Evaluate external logs

Run an Evaluation on Humanloop with your own logs.

This guide demonstrates how to run an Evaluation on Humanloop using your own logs. This is useful if you have existing logs in an external system and want to evaluate them on Humanloop with minimal setup.

In this guide, we will use the example of a JSON file containing chat messages between users and customer support agents. This guide will bring you through uploading these logs to Humanloop and creating an Evaluation with them.

Prerequisites

The code in this guide uses the Python SDK. To follow along, you will need to have the SDK installed and configured. While the code snippets are in Python, the same steps can be performed using the TypeScript SDK or via the API directly. If you are using the API directly, you will need to have an API key.

The example JSON data in this guide can be found in the Humanloop Cookbook.
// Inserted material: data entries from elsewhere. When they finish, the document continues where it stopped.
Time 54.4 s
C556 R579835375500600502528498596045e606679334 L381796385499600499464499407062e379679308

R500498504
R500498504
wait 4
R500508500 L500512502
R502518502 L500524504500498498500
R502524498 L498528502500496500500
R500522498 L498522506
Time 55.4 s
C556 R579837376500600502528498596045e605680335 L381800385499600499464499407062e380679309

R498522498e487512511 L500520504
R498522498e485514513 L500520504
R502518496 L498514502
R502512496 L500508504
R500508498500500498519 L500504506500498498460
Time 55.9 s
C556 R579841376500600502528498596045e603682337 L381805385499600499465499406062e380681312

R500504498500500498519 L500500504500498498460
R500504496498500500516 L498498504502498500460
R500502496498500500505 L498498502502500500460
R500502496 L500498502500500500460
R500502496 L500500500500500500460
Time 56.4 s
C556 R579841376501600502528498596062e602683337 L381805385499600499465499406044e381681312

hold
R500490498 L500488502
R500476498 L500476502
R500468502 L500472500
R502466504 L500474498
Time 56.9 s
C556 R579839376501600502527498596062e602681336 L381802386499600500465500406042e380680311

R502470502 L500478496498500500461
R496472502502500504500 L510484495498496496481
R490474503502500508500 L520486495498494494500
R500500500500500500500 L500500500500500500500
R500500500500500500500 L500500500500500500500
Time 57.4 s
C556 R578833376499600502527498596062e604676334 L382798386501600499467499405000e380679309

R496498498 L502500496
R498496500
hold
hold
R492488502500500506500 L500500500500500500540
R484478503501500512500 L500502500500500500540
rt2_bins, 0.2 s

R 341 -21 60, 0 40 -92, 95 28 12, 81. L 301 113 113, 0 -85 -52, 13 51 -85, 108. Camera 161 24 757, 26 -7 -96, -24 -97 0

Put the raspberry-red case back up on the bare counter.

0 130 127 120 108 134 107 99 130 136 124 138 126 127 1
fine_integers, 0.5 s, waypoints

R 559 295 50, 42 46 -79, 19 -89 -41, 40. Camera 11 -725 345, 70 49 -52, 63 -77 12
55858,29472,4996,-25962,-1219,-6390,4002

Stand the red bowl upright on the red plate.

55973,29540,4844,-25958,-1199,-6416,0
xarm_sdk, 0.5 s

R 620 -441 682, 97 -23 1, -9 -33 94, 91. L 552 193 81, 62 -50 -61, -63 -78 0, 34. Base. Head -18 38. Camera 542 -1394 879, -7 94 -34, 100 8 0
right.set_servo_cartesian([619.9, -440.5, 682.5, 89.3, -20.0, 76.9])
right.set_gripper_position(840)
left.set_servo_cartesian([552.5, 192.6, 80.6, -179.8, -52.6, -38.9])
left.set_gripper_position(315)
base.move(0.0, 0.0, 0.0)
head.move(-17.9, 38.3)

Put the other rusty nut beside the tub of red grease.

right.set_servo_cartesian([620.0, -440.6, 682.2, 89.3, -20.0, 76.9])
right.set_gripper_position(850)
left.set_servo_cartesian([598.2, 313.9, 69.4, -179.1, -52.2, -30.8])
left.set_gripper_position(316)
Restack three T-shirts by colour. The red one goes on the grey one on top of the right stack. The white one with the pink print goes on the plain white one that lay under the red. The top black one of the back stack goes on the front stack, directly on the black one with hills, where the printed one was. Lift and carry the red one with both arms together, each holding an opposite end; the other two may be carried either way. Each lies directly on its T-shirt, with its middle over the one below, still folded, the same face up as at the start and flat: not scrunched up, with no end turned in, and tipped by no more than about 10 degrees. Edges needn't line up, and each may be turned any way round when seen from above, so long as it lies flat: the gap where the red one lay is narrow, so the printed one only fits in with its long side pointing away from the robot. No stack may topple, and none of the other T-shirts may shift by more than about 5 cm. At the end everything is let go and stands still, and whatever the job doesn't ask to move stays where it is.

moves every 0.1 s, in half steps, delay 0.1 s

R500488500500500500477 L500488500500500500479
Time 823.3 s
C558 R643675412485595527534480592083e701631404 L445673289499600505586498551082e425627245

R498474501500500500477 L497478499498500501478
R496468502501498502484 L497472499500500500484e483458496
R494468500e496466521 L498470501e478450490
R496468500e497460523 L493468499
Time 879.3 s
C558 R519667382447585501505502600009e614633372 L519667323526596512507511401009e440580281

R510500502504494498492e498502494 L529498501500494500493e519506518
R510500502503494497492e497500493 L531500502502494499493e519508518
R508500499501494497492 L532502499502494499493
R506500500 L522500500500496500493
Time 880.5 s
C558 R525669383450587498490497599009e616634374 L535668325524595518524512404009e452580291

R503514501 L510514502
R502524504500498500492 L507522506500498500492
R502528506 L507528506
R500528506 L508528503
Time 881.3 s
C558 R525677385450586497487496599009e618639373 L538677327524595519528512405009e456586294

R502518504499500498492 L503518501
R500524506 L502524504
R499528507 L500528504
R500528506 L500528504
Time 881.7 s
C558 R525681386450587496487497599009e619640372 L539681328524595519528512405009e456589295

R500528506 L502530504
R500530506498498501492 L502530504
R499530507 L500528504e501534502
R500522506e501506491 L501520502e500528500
To continue with the code in this guide, download conversations-a.json and conversations-b.json from the assets folder.

Evaluate your external logs

We’ll start by loading data from conversations-a.json, which represents logs recorded by an external system.

1import json
2
3with open("conversations-a.json") as f:
4 data = json.load(f)

In this example, data is a list of chat messages between users and a support agent.

1

Upload logs to Humanloop

These steps are suitable if you do not already have an Evaluation on Humanloop. The Upload new logs step demonstrates a simpler process if you already have an Evaluation you want to add a new set of logs to.

Upload the logs with the log(...) method. This will automatically create a Flow on Humanloop.

We additionally pass in some attributes identifying the configuration of the system that generated these logs. attributes accepts arbitrary values, and is used for versioning the Flow. Here, it allows us to associate this set of logs with a specific version of the support agent.

1log_ids = []
2for messages in data:
3 log = humanloop.flows.log(
4 path="External logs demo/Travel planner",
5 flow={"attributes": {"agent-version": "1.0.0"}}, # Optionally add attributes to identify this version of the support agent.
6 messages=messages,
7 )
8 log_ids.append(log.id)

This will have created a new Flow on Humanloop named Travel planner. To confirm this logging has succeeded, navigate to the Logs tab of the Flow and view the uploaded logs. Each Log should correspond to a conversation and contain a list of messages.

Flow Logs

We will also use the created Flow version when creating our Run.

1version_id = log.version_id
2

Create an Evaluation Run

Next, create an Evaluation on Humanloop. Within the Evaluation, create a Run which will contain the Logs.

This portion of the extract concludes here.